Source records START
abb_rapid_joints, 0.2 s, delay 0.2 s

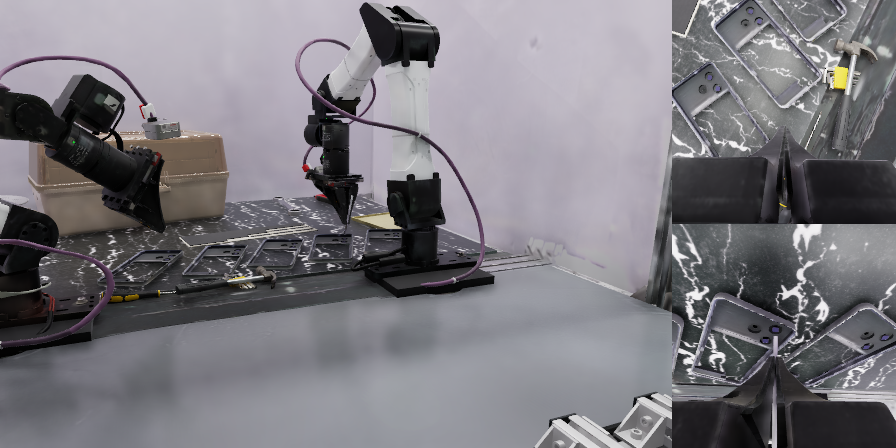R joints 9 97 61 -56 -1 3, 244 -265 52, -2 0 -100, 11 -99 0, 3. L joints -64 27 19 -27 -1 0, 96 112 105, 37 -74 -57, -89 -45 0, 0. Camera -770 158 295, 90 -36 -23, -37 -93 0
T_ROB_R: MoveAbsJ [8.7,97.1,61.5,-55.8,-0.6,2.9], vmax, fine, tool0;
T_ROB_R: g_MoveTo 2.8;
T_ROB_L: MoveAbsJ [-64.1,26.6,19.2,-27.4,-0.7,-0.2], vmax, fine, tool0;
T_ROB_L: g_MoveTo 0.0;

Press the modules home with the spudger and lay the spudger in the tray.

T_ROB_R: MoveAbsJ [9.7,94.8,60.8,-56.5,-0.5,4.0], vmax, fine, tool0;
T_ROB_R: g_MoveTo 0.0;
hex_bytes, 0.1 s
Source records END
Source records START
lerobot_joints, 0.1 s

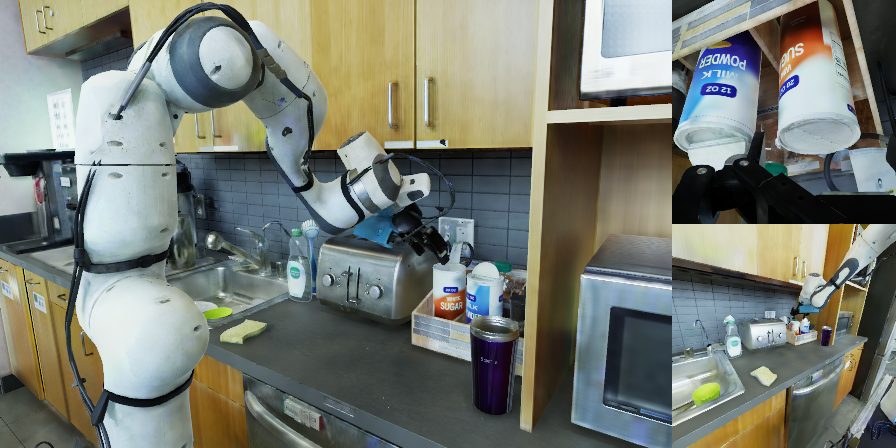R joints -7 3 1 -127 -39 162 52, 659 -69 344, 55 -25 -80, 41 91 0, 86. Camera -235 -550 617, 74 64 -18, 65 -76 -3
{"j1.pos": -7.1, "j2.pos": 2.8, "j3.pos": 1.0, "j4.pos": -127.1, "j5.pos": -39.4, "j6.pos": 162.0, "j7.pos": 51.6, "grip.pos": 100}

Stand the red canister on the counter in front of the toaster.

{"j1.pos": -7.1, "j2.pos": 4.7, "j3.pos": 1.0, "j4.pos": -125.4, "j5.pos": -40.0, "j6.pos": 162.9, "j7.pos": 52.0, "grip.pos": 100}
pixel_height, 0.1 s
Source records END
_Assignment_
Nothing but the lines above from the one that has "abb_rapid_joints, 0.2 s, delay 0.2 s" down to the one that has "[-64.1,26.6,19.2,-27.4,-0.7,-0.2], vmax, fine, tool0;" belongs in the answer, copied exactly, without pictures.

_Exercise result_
abb_rapid_joints, 0.2 s, delay 0.2 s

R joints 9 97 61 -56 -1 3, 244 -265 52, -2 0 -100, 11 -99 0, 3. L joints -64 27 19 -27 -1 0, 96 112 105, 37 -74 -57, -89 -45 0, 0. Camera -770 158 295, 90 -36 -23, -37 -93 0
T_ROB_R: MoveAbsJ [8.7,97.1,61.5,-55.8,-0.6,2.9], vmax, fine, tool0;
T_ROB_R: g_MoveTo 2.8;
T_ROB_L: MoveAbsJ [-64.1,26.6,19.2,-27.4,-0.7,-0.2], vmax, fine, tool0;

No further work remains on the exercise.